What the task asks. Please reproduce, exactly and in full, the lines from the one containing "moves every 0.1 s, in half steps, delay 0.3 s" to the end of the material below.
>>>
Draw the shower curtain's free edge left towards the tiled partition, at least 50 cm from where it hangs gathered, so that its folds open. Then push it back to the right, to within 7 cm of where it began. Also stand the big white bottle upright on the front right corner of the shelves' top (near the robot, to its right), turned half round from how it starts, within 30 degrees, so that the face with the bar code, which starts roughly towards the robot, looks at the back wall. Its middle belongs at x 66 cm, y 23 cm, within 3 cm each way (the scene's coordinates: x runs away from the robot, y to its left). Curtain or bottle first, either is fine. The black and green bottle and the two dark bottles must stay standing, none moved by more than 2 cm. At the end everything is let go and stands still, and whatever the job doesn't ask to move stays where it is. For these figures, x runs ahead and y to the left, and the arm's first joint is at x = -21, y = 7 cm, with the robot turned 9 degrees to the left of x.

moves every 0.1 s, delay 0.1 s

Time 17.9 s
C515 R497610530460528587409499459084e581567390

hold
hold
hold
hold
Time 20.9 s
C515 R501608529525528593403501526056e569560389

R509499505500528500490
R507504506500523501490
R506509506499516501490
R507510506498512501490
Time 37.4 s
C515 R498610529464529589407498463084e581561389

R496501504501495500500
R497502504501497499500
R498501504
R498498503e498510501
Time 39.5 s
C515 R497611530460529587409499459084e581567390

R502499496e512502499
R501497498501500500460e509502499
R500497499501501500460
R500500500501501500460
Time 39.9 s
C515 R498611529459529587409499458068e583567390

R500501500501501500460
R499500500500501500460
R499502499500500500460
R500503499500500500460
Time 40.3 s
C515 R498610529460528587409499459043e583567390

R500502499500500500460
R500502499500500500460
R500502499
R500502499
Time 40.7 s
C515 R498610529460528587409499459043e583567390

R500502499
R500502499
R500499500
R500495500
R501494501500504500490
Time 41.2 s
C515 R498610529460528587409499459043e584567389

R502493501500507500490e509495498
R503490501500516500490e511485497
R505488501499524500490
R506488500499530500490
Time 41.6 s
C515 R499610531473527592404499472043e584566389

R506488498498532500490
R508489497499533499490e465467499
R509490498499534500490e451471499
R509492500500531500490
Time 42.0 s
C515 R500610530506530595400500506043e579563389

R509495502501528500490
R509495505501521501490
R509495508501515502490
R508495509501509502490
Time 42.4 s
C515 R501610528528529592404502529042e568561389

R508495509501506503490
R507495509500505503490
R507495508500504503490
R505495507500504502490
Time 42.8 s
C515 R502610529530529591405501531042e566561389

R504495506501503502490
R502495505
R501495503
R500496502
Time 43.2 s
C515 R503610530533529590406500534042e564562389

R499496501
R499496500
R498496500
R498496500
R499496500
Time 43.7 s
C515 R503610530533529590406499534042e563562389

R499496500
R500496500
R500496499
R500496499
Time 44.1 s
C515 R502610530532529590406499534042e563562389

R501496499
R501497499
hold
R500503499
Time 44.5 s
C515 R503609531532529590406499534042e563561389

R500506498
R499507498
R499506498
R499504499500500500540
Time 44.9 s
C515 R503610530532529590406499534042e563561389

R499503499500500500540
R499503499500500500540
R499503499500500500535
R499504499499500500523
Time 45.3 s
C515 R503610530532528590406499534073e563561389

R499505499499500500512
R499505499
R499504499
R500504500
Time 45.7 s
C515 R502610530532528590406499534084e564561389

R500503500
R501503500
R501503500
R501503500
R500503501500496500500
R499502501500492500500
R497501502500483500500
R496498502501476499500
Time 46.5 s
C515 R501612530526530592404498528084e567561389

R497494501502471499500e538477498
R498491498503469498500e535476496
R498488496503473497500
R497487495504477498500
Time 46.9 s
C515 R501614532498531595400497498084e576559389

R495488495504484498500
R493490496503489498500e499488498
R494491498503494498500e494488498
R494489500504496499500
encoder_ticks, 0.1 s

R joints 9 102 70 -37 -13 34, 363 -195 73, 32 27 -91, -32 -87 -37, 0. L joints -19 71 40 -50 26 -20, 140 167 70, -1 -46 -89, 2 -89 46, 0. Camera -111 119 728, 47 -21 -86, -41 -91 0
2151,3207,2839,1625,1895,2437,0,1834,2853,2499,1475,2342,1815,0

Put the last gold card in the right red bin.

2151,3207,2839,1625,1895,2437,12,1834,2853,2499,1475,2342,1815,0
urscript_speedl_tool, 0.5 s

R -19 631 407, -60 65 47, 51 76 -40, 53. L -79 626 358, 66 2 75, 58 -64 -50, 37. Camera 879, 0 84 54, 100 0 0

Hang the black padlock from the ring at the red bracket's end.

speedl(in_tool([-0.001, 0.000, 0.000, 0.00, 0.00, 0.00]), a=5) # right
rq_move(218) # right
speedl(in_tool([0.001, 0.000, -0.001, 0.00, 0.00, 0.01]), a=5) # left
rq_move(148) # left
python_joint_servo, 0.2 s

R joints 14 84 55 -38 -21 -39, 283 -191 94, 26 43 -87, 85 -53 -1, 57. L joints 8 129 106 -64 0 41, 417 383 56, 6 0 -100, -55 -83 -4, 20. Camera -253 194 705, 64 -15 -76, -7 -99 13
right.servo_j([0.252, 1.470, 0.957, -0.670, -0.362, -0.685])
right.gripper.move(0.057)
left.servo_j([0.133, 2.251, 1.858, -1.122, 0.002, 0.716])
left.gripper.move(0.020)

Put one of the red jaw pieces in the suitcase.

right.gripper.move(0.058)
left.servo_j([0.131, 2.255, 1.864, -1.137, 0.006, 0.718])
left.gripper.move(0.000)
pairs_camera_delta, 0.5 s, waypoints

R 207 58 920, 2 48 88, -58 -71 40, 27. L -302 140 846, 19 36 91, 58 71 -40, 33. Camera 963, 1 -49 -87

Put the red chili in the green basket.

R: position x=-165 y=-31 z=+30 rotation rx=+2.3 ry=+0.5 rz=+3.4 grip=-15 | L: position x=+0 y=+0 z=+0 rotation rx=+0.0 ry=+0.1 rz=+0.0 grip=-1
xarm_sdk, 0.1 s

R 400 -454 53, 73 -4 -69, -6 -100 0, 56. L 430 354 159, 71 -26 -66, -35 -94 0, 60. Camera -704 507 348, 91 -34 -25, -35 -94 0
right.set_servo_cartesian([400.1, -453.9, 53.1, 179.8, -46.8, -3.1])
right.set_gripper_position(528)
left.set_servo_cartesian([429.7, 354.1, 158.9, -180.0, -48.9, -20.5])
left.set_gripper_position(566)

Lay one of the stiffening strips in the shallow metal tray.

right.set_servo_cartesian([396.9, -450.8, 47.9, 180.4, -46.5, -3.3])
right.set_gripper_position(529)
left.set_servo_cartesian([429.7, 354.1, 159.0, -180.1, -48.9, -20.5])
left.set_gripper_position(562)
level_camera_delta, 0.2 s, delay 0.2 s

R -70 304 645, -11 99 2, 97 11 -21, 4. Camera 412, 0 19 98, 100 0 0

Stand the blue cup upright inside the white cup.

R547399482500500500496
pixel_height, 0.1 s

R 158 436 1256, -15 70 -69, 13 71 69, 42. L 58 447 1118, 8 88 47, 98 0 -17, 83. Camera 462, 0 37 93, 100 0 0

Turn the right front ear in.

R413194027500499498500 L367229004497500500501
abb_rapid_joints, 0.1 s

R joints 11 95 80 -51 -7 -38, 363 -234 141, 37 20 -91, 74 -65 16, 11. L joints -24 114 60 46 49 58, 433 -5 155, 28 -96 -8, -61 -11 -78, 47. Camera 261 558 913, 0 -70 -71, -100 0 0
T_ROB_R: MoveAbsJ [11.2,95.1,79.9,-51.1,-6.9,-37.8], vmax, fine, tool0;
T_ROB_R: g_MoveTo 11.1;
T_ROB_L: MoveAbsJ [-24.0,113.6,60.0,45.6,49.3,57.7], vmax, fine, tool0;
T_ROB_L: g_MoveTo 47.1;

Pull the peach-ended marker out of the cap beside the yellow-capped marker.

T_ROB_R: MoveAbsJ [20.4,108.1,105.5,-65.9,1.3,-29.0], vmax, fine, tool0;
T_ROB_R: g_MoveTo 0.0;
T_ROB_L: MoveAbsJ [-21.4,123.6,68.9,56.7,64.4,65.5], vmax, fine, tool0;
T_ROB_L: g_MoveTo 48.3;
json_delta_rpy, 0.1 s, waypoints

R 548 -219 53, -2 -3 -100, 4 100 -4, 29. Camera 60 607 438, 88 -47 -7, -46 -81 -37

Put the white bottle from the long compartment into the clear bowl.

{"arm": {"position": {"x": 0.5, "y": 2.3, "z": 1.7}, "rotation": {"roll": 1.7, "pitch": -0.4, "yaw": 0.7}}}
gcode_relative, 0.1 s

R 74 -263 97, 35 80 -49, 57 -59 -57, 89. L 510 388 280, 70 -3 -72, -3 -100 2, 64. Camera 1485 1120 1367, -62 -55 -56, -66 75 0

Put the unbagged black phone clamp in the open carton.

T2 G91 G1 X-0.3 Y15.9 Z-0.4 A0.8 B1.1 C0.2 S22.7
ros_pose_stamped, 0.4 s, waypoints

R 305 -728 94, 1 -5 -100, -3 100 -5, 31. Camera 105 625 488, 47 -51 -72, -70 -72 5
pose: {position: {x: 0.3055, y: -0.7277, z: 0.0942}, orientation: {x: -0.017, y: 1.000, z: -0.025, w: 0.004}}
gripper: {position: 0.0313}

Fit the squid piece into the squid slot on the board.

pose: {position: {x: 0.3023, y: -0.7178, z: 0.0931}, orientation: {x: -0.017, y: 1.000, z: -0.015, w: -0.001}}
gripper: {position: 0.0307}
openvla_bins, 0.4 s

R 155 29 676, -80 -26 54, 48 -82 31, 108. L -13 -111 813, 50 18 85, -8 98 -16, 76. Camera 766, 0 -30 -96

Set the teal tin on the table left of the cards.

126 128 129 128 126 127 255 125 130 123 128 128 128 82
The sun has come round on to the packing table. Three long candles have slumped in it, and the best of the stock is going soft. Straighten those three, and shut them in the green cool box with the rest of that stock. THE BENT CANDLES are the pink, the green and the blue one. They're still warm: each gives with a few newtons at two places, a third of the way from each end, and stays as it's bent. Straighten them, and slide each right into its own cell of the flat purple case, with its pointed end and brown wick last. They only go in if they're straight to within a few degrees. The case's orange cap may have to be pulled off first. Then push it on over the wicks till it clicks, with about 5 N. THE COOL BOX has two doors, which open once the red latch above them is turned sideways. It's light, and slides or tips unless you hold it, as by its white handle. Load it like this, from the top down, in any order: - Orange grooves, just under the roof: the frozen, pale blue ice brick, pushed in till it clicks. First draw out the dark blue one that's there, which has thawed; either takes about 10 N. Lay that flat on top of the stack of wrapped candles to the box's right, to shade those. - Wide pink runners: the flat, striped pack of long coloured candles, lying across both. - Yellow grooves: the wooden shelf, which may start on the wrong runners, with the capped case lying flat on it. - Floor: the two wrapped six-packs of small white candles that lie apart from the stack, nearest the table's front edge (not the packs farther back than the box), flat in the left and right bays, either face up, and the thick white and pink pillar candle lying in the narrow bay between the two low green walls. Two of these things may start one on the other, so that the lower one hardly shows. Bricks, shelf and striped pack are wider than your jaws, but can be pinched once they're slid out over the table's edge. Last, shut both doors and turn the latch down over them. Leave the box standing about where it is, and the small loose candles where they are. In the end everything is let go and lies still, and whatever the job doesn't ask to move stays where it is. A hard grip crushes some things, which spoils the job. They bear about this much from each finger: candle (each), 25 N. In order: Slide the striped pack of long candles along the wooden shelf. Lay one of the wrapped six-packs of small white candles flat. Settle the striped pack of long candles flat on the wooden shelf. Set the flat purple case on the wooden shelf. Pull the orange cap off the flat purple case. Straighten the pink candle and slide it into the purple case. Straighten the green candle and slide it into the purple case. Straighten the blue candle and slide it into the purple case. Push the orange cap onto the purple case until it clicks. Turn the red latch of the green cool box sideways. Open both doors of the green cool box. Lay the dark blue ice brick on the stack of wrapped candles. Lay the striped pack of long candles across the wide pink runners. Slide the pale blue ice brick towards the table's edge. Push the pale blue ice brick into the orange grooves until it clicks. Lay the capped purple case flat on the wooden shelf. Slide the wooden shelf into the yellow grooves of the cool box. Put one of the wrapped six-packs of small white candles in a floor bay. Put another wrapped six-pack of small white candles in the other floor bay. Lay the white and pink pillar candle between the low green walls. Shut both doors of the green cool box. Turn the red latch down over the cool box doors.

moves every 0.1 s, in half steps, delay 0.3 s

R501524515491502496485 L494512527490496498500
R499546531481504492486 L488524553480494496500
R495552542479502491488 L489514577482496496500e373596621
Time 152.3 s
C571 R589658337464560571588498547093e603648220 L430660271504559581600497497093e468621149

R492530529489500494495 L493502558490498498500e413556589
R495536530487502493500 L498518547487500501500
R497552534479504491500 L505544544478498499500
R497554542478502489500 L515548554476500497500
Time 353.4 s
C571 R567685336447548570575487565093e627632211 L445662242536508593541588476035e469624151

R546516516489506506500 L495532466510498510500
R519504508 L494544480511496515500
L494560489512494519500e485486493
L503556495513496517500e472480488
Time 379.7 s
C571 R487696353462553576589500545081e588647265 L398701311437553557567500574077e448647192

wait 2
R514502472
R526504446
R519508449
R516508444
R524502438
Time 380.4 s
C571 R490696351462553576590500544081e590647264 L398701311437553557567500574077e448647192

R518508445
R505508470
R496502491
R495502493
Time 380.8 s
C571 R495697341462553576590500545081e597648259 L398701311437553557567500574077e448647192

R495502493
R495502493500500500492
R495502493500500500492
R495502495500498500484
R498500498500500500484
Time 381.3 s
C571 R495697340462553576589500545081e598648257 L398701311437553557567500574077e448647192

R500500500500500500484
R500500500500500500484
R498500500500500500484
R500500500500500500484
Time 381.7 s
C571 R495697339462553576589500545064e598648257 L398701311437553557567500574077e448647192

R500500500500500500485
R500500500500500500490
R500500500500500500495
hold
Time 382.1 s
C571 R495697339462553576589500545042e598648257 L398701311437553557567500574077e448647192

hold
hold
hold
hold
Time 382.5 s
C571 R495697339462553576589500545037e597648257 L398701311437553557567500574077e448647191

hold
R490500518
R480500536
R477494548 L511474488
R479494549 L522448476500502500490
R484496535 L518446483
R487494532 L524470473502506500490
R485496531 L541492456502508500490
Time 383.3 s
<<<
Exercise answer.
moves every 0.1 s, in half steps, delay 0.3 s

R501524515491502496485 L494512527490496498500
R499546531481504492486 L488524553480494496500
R495552542479502491488 L489514577482496496500e373596621
Time 152.3 s
C571 R589658337464560571588498547093e603648220 L430660271504559581600497497093e468621149

R492530529489500494495 L493502558490498498500e413556589
R495536530487502493500 L498518547487500501500
R497552534479504491500 L505544544478498499500
R497554542478502489500 L515548554476500497500
Time 353.4 s
C571 R567685336447548570575487565093e627632211 L445662242536508593541588476035e469624151

R546516516489506506500 L495532466510498510500
R519504508 L494544480511496515500
L494560489512494519500e485486493
L503556495513496517500e472480488
Time 379.7 s
C571 R487696353462553576589500545081e588647265 L398701311437553557567500574077e448647192

wait 2
R514502472
R526504446
R519508449
R516508444
R524502438
Time 380.4 s
C571 R490696351462553576590500544081e590647264 L398701311437553557567500574077e448647192

R518508445
R505508470
R496502491
R495502493
Time 380.8 s
C571 R495697341462553576590500545081e597648259 L398701311437553557567500574077e448647192

R495502493
R495502493500500500492
R495502493500500500492
R495502495500498500484
R498500498500500500484
Time 381.3 s
C571 R495697340462553576589500545081e598648257 L398701311437553557567500574077e448647192

R500500500500500500484
R500500500500500500484
R498500500500500500484
R500500500500500500484
Time 381.7 s
C571 R495697339462553576589500545064e598648257 L398701311437553557567500574077e448647192

R500500500500500500485
R500500500500500500490
R500500500500500500495
hold
Time 382.1 s
C571 R495697339462553576589500545042e598648257 L398701311437553557567500574077e448647192

hold
hold
hold
hold
Time 382.5 s
C571 R495697339462553576589500545037e597648257 L398701311437553557567500574077e448647191

hold
R490500518
R480500536
R477494548 L511474488
R479494549 L522448476500502500490
R484496535 L518446483
R487494532 L524470473502506500490
R485496531 L541492456502508500490
Time 383.3 s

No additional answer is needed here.